Services

  • ALTA/NSPS Land Title Surveys - survey is one that is done in conjunction with a title commitment and on a highly developed commercial property. (Apartment complexes, restaurants, malls, etc). The standards are 11 pages long and I have attached the link to the faq.  ALTA, American Land Title Association is the legal side of the real estate closing business, and the ACSM,American Congress of Surveying and Mapping, is an extension of the NSPS, National society of professional surveyors. 
    See NSPS - ACSM Standards FAQ's

  • As built surveys - for completed construction projects (subdivisions, apartments, strip malls, etc), usually to determine if all of the contractural specs have been met and the final amounts can be paid. Sometimes the surveys are filed with the city/county building departments.

  • Boundary surveys - determine property boundaries and their relation to the adjoining properties. The difference in our  surveys to other surveys is: Most surveyors will determine the subject tract's boundary position (usually from fences, ditches or where told by the land owner) and stake it on the ground with no relation to the adjoining tracts. I plot the subject tract's deed along with all of the adjoiner tracts deeds then start the survey process. After the initial time in the field, I go back to the site to look for corner evidence based on the adjoining deeds to determine errors, gaps, overlaps, or what. The the final stage is to mark the corners, etc. 

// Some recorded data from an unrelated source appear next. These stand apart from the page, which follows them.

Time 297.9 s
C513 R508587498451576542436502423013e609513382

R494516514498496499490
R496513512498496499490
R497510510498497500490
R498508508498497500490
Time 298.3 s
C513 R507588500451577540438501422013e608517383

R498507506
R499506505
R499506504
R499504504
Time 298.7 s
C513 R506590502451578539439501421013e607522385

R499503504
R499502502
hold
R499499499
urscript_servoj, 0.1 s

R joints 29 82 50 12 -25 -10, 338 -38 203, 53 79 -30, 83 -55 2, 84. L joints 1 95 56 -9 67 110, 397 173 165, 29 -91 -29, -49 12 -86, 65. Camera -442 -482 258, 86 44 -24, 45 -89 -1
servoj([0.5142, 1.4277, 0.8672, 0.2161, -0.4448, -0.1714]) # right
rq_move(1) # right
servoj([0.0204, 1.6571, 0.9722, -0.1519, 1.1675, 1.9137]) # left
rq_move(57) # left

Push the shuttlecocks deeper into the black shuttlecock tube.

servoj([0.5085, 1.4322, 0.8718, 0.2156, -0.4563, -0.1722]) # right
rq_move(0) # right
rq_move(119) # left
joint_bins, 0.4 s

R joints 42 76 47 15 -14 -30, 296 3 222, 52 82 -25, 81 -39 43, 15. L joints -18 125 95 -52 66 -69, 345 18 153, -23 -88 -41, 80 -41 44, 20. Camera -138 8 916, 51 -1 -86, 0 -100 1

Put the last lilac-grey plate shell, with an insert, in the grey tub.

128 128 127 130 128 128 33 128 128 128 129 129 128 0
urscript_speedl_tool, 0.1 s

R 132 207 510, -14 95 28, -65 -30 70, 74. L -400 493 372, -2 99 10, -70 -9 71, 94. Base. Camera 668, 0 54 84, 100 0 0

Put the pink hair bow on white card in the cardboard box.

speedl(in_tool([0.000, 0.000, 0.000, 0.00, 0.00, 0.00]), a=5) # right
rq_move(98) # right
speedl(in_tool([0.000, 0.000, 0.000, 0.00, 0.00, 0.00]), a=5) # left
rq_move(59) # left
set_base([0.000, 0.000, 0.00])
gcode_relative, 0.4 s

  • Construction staking - to stake the various aspects, streets, curbs, sewers, drains, lot corners, building corners, and finished dirt grade contours, based on an engineered set of plans for a given subdivision or building project.

  • Design surveys - the initial survey locating existing features for an engineer to design a project. see construction staking.

  • FEMA Flood Elevation Certificates and LOMAs - FEMA elevations certificates/LOMA are FEMA Federal Emergency Management Agency forms relating to properties located within Flood Hazard areas. See FEMA.gov | Federal Emergency Management Agency

  • GPS control surveys - establish project site benchmarks in conjunction with www.usgs.noaa.gov standards. Usually these marks are only published with the final as built surveys. But they are used as "ground zero" for the entire design process.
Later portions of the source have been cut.